Each of these components is designed to work together seamlessly to provide a comprehensive search engine solution. The following sections provide a detailed overview of each component and how they interact with each other.

This documentation is intended to provide a comprehensive understanding of the Phantom Search Engine's architecture, functionality, and usage. It is designed to be a valuable resource for developers, users, and anyone interested in understanding the inner workings of a web search engine.

Crawler system

There are two ways you can crawl the websites to save the indexes

  1. Multithreaded approach
  2. Distributed Crawler system

1) Multithreaded Crawlers

The multithreaded crawler is implemented in the Phantom class in the phantom/phantom.py file. It uses multiple threads to crawl websites concurrently, which significantly speeds up the crawling process.
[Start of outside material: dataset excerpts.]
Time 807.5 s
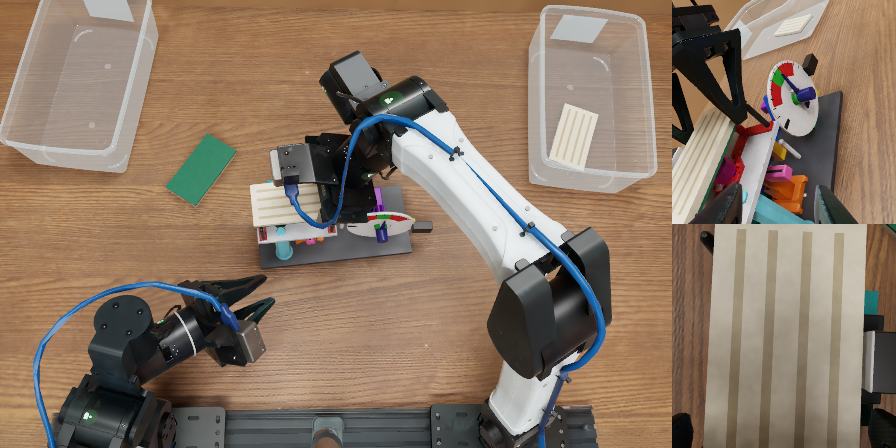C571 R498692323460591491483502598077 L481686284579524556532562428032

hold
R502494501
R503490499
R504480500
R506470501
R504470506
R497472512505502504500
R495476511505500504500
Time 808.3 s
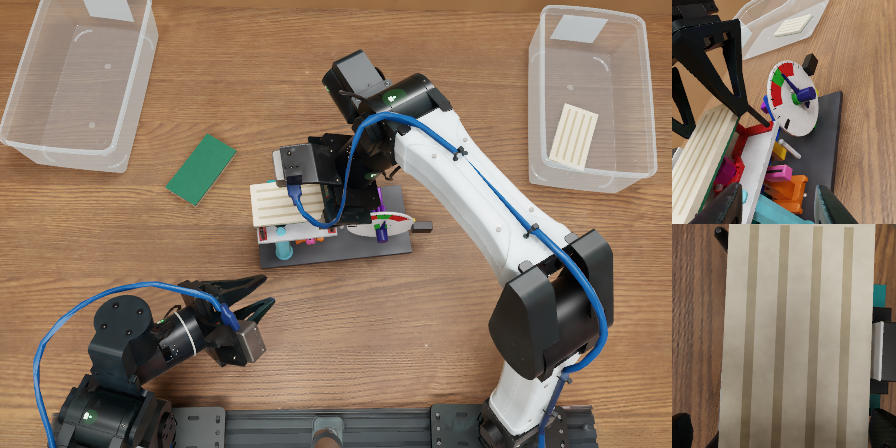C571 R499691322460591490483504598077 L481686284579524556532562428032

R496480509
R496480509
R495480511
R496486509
Here's a brief overview of how it works:

  • The Phantom class is initialized with a list of URLs to crawl, the number of threads to use, and other optional parameters like whether to show logs, print logs, and a burnout time after which the crawler stops.

  • The run method starts the crawling process. It generates the specified number of threads and starts them. Each thread runs the crawler method with a unique ID and a randomly chosen URL from the provided list.

  • The crawler method is the heart of the crawler. It starts with a queue containing the initial URL and continuously pops URLs from the queue, fetches their content, and adds their neighbors (links on the page) to the queue. It also keeps track of visited URLs to avoid revisiting them. The content of each visited URL is stored in a Storage object.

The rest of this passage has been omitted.